I need advice about spouse's web hosting service.

My spouse runs a small publishing company from our home.

We have mid priced web hosting service - one that over the years has been beaten out in price by other, better web hosts.

We keep making the decision each September to stick with them as otherwise we lose our emails related to the business.

This December, he released a new product, that should have netted us IMMEDIATELY some $ 1,500 or more in sales.

But little trickled in. Local buyers of our books called us on our personal phone number to tell us that they were having trouble making payments, and doing downloads.

We investigated and we found out something disturbing - despite the cost of the web hosting service, when a customer places an order, it is more than likely they receive a security warning from their web security shield that the site they are ordering from isn't secure.

Upon further talking to the web hosting company, they said to simply tell customers to ignore these messages. They explained that the reason for these messages is that we never had paid an extra $ 200 for our customers' purchases to have a separate certificate from our firm and that without that separate certificate, our firm is "sharing" security certificates with other firms - and thus is detected by customers' users as being insecure. They seemed unconcerned about the trouble this has cost us - and quite insistent that their method of letting companies "share" security certificates was no big deal.

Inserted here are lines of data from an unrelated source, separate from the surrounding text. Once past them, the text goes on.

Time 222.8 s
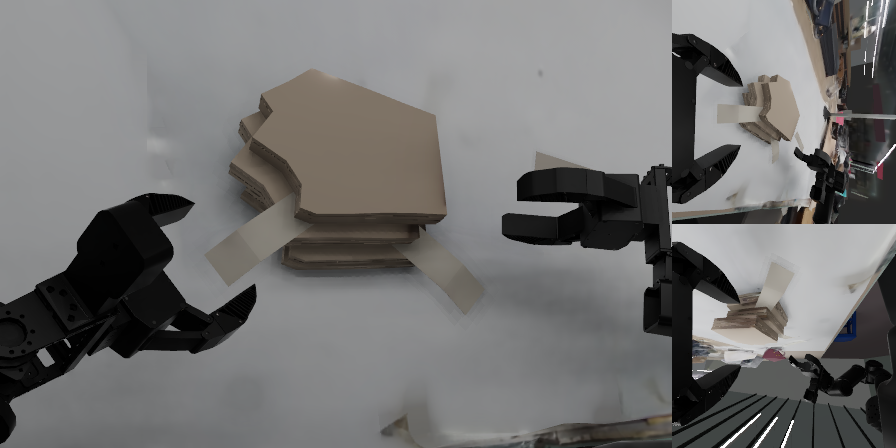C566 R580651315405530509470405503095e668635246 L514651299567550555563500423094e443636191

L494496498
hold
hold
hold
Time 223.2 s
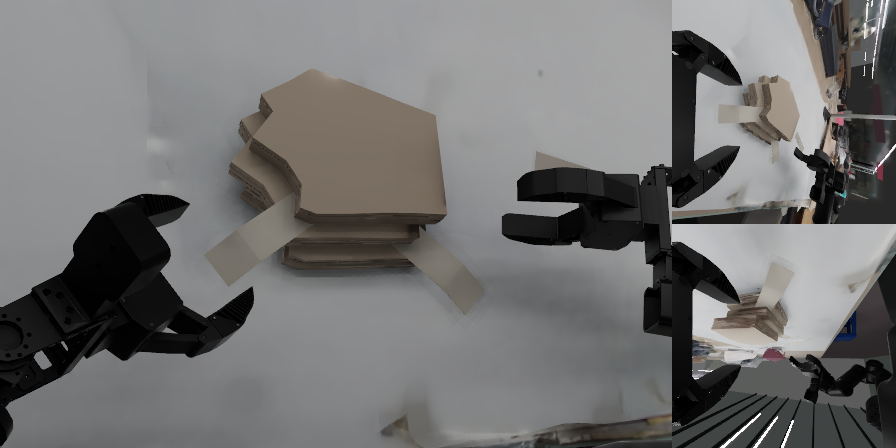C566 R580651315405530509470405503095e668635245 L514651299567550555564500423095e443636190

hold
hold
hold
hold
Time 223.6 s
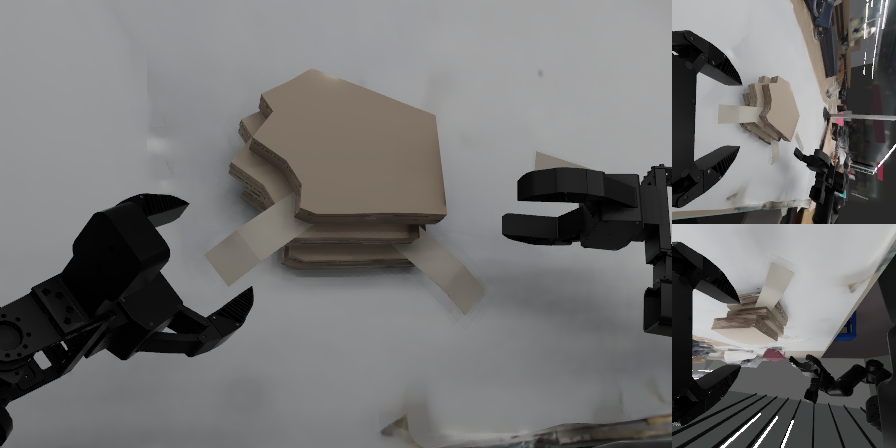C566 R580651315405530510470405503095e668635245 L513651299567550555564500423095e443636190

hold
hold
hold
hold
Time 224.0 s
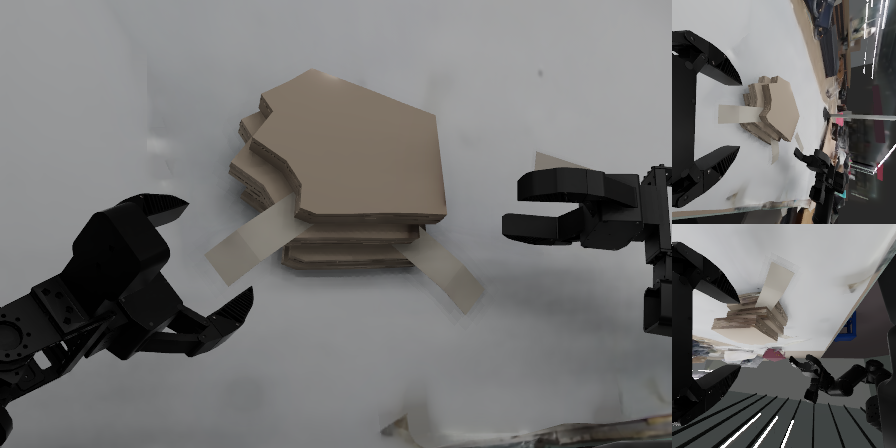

So I am very angry right now. First of all, why didn't the company make this clear to us years ago? Second of all, why should we pay more to have a security certificate that is not shared? My web hosting service which is cheaper than the spouse's, does this for me for much less than the fee we are already paying for his web hosting service.


I have no idea how much money we have lost to date over this.

What do you think?

the a server. But... This is not my area and I will just put out some links for info. The first link is to DU Web Page forum as this question falls more in that area than this one.

DU
<http://www.democraticunderground.com/discuss/duboard.php?az=show_topics&forum=288>

Thawte
<http://www.thawte.com/products/index.html?sl=t92310386410000007&gclid=COK2-b22xZ8CFeh_5QodhR9lyw>

Verisign
<https://www.verisign.com/ssl/index.html?sl=t72980167100000002&gclid=CMzTg720xZ8CFdx05QoddzLazg>

I hope this helps.

M. did take on the web hosting Goliath again today, and we did come to a bit better agreement with them, in that the fees will be waived due to losses we took.

But I am undertaking trying to understand all the in's and out's of these types of situations.

I also believe that it's pretty common for small ecommerce sites to work this way, because the SSL certificates seem to be expensive and most people don't want to purchase one if their web host already has one that they can use.

From my (limited) understanding, the only difference is the name on the certificate, and perhaps by publishing something on your site in the ordering section, if you state this and then the customer sees that the certificate has the name that you say it should (the web host company) then they may not be reluctant to order. At least they'll know that there's no hijacking going on.

I know it doesn't help with the orders you've lost, but it's just something to be aware of.

Your email stays with your domain name no matter who your host is. Sure there might be a short period of time before you could get email setup on the new hosting site, but your mail would be redirected to the new hosting service with the same email address.

.

If we pulled out from one site and moved to the other?

We occassionally get offers from larger Publishers to buy our products - and it would be awful to lose an offer because we were down for a period of time. There is no way we can know who would be contacting us - the people in Germany who bought out his German rights are not people we had approached - so if we had been down back in Dec of '06, we would have lost that opportunity.

And of course, maybe the email floats in cyber space so it wouldn't even be lost?

I've changed providers a few times and they always say it may take 24-48 hours for your new site to "propagate", meaning become available to all on the internet, but my experience is that it really takes no more than a few hours before it works.